04.20.16

Cantwell Leads Passage of the First, Comprehensive, Bipartisan Energy Bill Since 2007

Bill Will Save Consumers Money, Eliminate Energy Waste and Invest in New Technologies that Improve Global Competitiveness

WASHINGTON, D.C. – Today, Ranking Member of the U.S. Senate Committee on Energy and Natural Resources, U.S. Senator Maria Cantwell (D-Wash.), led the Senate’s passage of the Energy Policy Modernization Act of 2016 (S. 2012) by a vote of 85-12.

More than a year in the making, this comprehensive energy bill will modernize the electric grid, invest in renewable energy and train a new generation of energy workers. The bill’s passage marks the first time since 2007 the Senate has passed a comprehensive energy bill.

“The investments we make today will benefit American taxpayers for generations to come,” Sen. Cantwell said. “This bipartisan bill is an important next step for saving consumers money on energy costs, providing more options to power U.S. homes and businesses, and preparing the next generation of workers for jobs in clean energy.”

The bill may now move to a joint conference committee with the House of Representatives.

Key provisions include:

  • Launching a smart buildings initiative, a public/private partnership to demonstrate and evaluate the costs and benefits of new energy-saving technologies;
  • A package of energy efficiency provisions that would provide $60 billion net savings to consumers, create more than 100,000 new jobs, and reduce emissions equivalent to the emissions from all US cars, trucks, and trains in a year;
  • Modernizing the grid to help integrate renewable technologies to make our grid more distributed and resilient and tripling investments in energy storage to help protect the grid during emergencies, during outages and to deploy more clean energy sources;
  • Supporting research and development of new clean energy technologies, in addition to geothermal and marine hydrokinetic energy;
  • Investing more in energy research through the successful energy research arm of the government – ARPA-E –$325 million for fiscal year 2016 and 2018 and $375 million for 2019 and 2020;
  • Better workforce training to help meet the needs of a changing energy sector and to help fill an upcoming shortage of 1.5 million energy workers in the next decade;
  • Permanently reauthorizing the Land and Water Conservation Fund, one of the nation’s most effective conservation programs, originally created by U.S. Senator Scoop Jackson of Washington;
  • Doubling the Energy Department’s recent investments in cybersecurity research and development, supply chain security and public-private partnerships for information-sharing and including cybersecurity representatives on the new 21st Century Energy Workforce Development Advisory Board; and
  • A demonstration project on recycling carbon fiber – an initiative underway in the Port of Port Angeles, Washington.

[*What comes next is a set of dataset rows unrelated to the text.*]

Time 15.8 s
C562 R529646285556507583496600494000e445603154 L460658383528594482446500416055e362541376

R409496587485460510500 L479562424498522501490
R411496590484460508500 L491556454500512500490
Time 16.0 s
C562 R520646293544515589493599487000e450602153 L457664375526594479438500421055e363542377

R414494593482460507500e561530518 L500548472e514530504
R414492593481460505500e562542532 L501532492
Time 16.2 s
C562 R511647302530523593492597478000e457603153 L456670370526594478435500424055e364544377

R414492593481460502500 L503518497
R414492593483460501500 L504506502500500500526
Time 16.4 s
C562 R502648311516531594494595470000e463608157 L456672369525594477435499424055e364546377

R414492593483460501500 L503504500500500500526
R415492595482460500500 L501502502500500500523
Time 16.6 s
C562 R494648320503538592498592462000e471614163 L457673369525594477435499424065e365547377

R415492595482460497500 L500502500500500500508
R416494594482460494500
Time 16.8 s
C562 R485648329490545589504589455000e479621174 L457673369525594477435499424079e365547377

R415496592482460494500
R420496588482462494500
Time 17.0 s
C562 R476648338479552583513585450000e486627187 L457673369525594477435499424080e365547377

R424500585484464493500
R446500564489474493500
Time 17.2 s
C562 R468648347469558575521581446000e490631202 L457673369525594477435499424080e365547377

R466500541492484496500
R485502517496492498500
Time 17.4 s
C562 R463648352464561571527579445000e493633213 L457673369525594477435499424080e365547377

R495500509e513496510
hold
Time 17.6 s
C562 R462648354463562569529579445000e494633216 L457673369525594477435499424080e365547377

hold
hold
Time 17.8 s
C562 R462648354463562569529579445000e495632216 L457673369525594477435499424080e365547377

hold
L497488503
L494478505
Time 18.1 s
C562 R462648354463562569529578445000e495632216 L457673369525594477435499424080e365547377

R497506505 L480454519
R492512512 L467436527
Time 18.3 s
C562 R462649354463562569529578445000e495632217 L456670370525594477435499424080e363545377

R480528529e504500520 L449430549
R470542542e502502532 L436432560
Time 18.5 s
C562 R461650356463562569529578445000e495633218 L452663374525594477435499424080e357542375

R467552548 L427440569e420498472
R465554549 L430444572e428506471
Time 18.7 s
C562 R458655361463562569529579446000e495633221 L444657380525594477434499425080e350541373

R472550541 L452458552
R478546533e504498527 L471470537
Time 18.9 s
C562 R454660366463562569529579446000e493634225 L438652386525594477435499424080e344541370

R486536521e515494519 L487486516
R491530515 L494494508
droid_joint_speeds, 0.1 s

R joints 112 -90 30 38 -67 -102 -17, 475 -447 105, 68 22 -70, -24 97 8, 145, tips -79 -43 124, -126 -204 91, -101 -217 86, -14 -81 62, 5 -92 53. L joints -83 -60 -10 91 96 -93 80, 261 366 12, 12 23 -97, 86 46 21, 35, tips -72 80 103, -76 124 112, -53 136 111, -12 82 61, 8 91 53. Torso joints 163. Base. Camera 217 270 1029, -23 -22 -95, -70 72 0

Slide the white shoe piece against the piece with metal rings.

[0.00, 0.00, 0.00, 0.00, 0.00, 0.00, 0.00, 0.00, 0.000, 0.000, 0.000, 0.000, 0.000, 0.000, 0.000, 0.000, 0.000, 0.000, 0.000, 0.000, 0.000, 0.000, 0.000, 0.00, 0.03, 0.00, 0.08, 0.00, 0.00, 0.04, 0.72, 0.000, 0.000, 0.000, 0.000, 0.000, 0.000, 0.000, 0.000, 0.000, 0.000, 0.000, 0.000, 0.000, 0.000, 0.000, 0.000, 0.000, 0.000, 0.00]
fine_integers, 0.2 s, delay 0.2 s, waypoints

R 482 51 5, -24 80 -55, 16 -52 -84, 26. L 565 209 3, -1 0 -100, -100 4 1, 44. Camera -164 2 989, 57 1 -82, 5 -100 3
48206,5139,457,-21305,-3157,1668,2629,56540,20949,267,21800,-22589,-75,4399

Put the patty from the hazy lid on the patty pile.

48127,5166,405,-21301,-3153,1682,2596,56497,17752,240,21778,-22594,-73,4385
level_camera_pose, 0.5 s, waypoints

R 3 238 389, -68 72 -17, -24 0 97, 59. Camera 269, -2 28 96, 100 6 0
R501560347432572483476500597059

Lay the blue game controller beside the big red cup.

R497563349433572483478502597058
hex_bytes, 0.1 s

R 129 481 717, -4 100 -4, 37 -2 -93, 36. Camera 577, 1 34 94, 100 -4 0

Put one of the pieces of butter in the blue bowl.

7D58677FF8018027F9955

Over the course of the last year, Ranking Member Cantwell and Chairman Lisa Murkowski (R-Alaska) worked together to compile bills from dozens of Senators (40 in total)—Democrats and Republicans, alike; and held hearings with experts on these proposals. The senators continued to improve the text by considering hundreds of amendments to the underlying bill text and processing more than 60 of those amendments through a series of Senate votes.